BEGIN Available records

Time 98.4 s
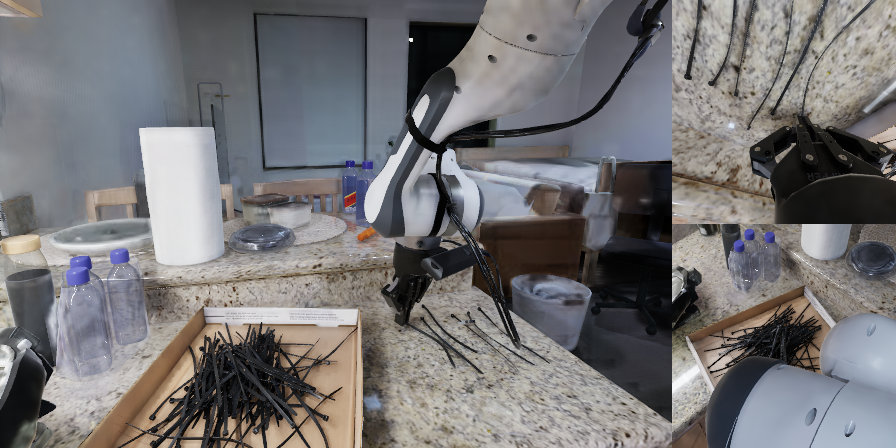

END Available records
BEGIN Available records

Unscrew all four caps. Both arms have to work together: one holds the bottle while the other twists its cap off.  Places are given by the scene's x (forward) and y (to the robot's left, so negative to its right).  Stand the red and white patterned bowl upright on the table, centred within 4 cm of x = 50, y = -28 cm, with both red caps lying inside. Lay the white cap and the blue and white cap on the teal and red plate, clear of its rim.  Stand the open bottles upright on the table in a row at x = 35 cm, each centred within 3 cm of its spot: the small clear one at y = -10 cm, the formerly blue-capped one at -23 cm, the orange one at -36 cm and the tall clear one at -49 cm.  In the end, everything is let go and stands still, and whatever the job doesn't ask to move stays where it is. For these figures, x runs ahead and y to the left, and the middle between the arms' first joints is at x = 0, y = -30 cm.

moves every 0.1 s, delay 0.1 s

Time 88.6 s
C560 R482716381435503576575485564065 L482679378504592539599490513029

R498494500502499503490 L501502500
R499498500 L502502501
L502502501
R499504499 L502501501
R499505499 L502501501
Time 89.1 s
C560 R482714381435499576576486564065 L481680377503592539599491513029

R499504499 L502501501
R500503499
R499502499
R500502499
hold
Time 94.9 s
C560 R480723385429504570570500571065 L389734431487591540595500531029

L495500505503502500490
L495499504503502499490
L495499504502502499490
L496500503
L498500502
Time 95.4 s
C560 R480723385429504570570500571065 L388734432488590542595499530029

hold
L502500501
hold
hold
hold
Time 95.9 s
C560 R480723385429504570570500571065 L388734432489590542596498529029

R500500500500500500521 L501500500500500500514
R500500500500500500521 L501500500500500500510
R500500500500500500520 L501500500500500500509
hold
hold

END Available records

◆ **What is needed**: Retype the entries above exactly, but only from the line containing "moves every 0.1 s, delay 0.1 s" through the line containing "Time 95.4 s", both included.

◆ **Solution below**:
moves every 0.1 s, delay 0.1 s

Time 88.6 s
C560 R482716381435503576575485564065 L482679378504592539599490513029

R498494500502499503490 L501502500
R499498500 L502502501
L502502501
R499504499 L502501501
R499505499 L502501501
Time 89.1 s
C560 R482714381435499576576486564065 L481680377503592539599491513029

R499504499 L502501501
R500503499
R499502499
R500502499
hold
Time 94.9 s
C560 R480723385429504570570500571065 L389734431487591540595500531029

L495500505503502500490
L495499504503502499490
L495499504502502499490
L496500503
L498500502
Time 95.4 s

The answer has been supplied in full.